By taking part in the debate, you will only be giving Tzortzis’ organisation a platform to spread its insane totalitarian ideology
In addition, a humanist speaker sharing a platform with a front man for a radical Islamist group debating the merits of Western secular society against those of Shariah Islam would give the public the false impression that there was an argument to be had at all.
Richard James
I hope the debate goes well Stephen.
Regards,
A Muslim
Paul seems unwilling to speak a truth because it may spark an awkward emotion. If you say that someone is wrong about something, it is precisely their rationality and intellectual capacity that you challenge.
Contact ruwayda.m@live.co.uk or M.Thorpe@kingston.ac.uk
ALSO IT STARTS AT 6PM NOT 5.30 AS ADVERTIZED.
Many thanks for drawing my attention to Tzortzis’ statement clarifying his association with Hizb ut-Tahrir Britain. I have taken up your challenge to my “intellectual honesty” and posted it on my blog.
Rest assured that I am upholding every word of my original post.
@Stephen
I hope last night’s debate went well and there was no trouble.
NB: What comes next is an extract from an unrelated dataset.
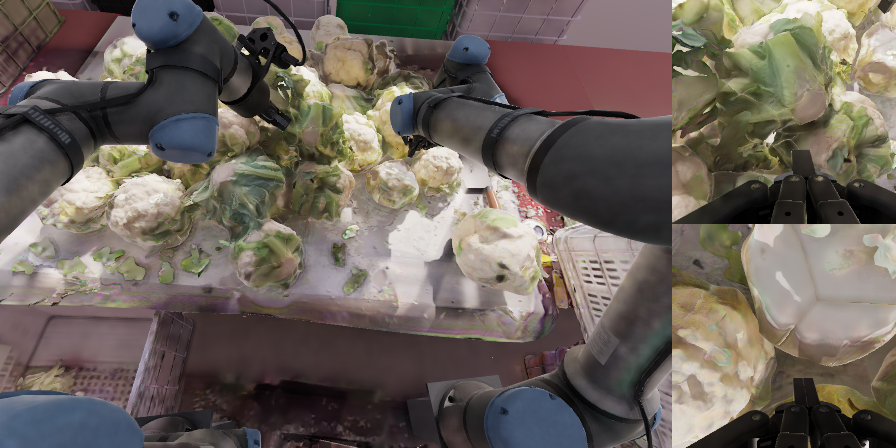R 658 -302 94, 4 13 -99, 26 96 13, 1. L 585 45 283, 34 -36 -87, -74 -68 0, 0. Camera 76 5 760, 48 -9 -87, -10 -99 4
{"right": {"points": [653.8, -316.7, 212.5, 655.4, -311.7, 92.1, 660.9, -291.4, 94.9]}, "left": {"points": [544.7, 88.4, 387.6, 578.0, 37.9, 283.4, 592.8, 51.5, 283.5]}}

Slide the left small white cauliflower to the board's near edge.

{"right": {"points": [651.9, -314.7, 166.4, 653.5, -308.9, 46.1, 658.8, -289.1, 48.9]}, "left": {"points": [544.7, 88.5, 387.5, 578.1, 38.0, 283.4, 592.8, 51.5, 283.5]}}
I also hope you managed to contain Tzortzis’ underhand tactics which he employs to distract his opponents. The man seems to like the sound of his own voice rather too much.
Richard James
Pikeamus - the debate you are referring to was not god as I was told immediately before it started that my father had been rushed into hospital and was about to be operated on. This one went better.